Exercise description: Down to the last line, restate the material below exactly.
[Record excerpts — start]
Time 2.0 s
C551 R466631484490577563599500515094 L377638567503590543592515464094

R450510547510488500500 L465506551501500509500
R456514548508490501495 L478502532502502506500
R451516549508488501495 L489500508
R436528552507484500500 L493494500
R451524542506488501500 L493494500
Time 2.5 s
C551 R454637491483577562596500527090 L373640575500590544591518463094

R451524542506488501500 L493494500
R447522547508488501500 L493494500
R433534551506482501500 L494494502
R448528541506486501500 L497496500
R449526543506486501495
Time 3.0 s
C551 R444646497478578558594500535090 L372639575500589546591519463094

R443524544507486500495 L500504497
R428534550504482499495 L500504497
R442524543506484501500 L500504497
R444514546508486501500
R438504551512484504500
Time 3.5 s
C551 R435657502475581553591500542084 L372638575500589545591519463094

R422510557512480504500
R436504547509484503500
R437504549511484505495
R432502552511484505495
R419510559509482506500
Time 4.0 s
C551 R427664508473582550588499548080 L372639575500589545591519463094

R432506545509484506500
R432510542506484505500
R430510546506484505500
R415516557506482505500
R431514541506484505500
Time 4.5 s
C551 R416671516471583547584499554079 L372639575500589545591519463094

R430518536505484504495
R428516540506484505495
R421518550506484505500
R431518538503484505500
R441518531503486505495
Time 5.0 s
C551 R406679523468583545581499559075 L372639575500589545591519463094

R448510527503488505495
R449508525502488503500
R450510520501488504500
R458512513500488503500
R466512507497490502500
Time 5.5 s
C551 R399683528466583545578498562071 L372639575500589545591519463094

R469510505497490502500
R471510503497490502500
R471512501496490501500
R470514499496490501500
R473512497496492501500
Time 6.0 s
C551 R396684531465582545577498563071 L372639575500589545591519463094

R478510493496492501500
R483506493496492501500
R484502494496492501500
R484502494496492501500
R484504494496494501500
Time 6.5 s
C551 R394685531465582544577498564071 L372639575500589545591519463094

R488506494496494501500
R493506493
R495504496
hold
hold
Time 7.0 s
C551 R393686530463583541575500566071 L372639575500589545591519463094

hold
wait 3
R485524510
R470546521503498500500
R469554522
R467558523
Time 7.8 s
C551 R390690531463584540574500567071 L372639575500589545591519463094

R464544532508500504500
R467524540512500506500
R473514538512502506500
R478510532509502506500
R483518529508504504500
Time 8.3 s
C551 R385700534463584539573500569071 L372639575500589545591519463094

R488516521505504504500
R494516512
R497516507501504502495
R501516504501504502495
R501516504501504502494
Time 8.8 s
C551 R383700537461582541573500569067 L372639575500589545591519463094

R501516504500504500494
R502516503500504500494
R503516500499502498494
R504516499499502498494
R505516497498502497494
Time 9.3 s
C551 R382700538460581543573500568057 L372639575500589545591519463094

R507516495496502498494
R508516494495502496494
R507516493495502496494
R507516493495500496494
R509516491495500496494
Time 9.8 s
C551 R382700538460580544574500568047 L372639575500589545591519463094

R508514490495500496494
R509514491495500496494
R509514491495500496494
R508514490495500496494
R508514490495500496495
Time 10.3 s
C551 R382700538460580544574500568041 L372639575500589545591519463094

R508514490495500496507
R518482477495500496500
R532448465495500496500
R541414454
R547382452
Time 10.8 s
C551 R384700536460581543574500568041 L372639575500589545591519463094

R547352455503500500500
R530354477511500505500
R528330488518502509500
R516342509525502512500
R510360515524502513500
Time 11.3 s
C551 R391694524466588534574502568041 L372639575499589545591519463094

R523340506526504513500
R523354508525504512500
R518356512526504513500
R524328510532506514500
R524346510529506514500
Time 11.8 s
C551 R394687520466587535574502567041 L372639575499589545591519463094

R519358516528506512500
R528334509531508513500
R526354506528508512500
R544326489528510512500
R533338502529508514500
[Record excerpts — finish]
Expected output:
Time 2.0 s
C551 R466631484490577563599500515094 L377638567503590543592515464094

R450510547510488500500 L465506551501500509500
R456514548508490501495 L478502532502502506500
R451516549508488501495 L489500508
R436528552507484500500 L493494500
R451524542506488501500 L493494500
Time 2.5 s
C551 R454637491483577562596500527090 L373640575500590544591518463094

R451524542506488501500 L493494500
R447522547508488501500 L493494500
R433534551506482501500 L494494502
R448528541506486501500 L497496500
R449526543506486501495
Time 3.0 s
C551 R444646497478578558594500535090 L372639575500589546591519463094

R443524544507486500495 L500504497
R428534550504482499495 L500504497
R442524543506484501500 L500504497
R444514546508486501500
R438504551512484504500
Time 3.5 s
C551 R435657502475581553591500542084 L372638575500589545591519463094

R422510557512480504500
R436504547509484503500
R437504549511484505495
R432502552511484505495
R419510559509482506500
Time 4.0 s
C551 R427664508473582550588499548080 L372639575500589545591519463094

R432506545509484506500
R432510542506484505500
R430510546506484505500
R415516557506482505500
R431514541506484505500
Time 4.5 s
C551 R416671516471583547584499554079 L372639575500589545591519463094

R430518536505484504495
R428516540506484505495
R421518550506484505500
R431518538503484505500
R441518531503486505495
Time 5.0 s
C551 R406679523468583545581499559075 L372639575500589545591519463094

R448510527503488505495
R449508525502488503500
R450510520501488504500
R458512513500488503500
R466512507497490502500
Time 5.5 s
C551 R399683528466583545578498562071 L372639575500589545591519463094

R469510505497490502500
R471510503497490502500
R471512501496490501500
R470514499496490501500
R473512497496492501500
Time 6.0 s
C551 R396684531465582545577498563071 L372639575500589545591519463094

R478510493496492501500
R483506493496492501500
R484502494496492501500
R484502494496492501500
R484504494496494501500
Time 6.5 s
C551 R394685531465582544577498564071 L372639575500589545591519463094

R488506494496494501500
R493506493
R495504496
hold
hold
Time 7.0 s
C551 R393686530463583541575500566071 L372639575500589545591519463094

hold
wait 3
R485524510
R470546521503498500500
R469554522
R467558523
Time 7.8 s
C551 R390690531463584540574500567071 L372639575500589545591519463094

R464544532508500504500
R467524540512500506500
R473514538512502506500
R478510532509502506500
R483518529508504504500
Time 8.3 s
C551 R385700534463584539573500569071 L372639575500589545591519463094

R488516521505504504500
R494516512
R497516507501504502495
R501516504501504502495
R501516504501504502494
Time 8.8 s
C551 R383700537461582541573500569067 L372639575500589545591519463094

R501516504500504500494
R502516503500504500494
R503516500499502498494
R504516499499502498494
R505516497498502497494
Time 9.3 s
C551 R382700538460581543573500568057 L372639575500589545591519463094

R507516495496502498494
R508516494495502496494
R507516493495502496494
R507516493495500496494
R509516491495500496494
Time 9.8 s
C551 R382700538460580544574500568047 L372639575500589545591519463094

R508514490495500496494
R509514491495500496494
R509514491495500496494
R508514490495500496494
R508514490495500496495
Time 10.3 s
C551 R382700538460580544574500568041 L372639575500589545591519463094

R508514490495500496507
R518482477495500496500
R532448465495500496500
R541414454
R547382452
Time 10.8 s
C551 R384700536460581543574500568041 L372639575500589545591519463094

R547352455503500500500
R530354477511500505500
R528330488518502509500
R516342509525502512500
R510360515524502513500
Time 11.3 s
C551 R391694524466588534574502568041 L372639575499589545591519463094

R523340506526504513500
R523354508525504512500
R518356512526504513500
R524328510532506514500
R524346510529506514500
Time 11.8 s
C551 R394687520466587535574502567041 L372639575499589545591519463094

R519358516528506512500
R528334509531508513500
R526354506528508512500
R544326489528510512500
R533338502529508514500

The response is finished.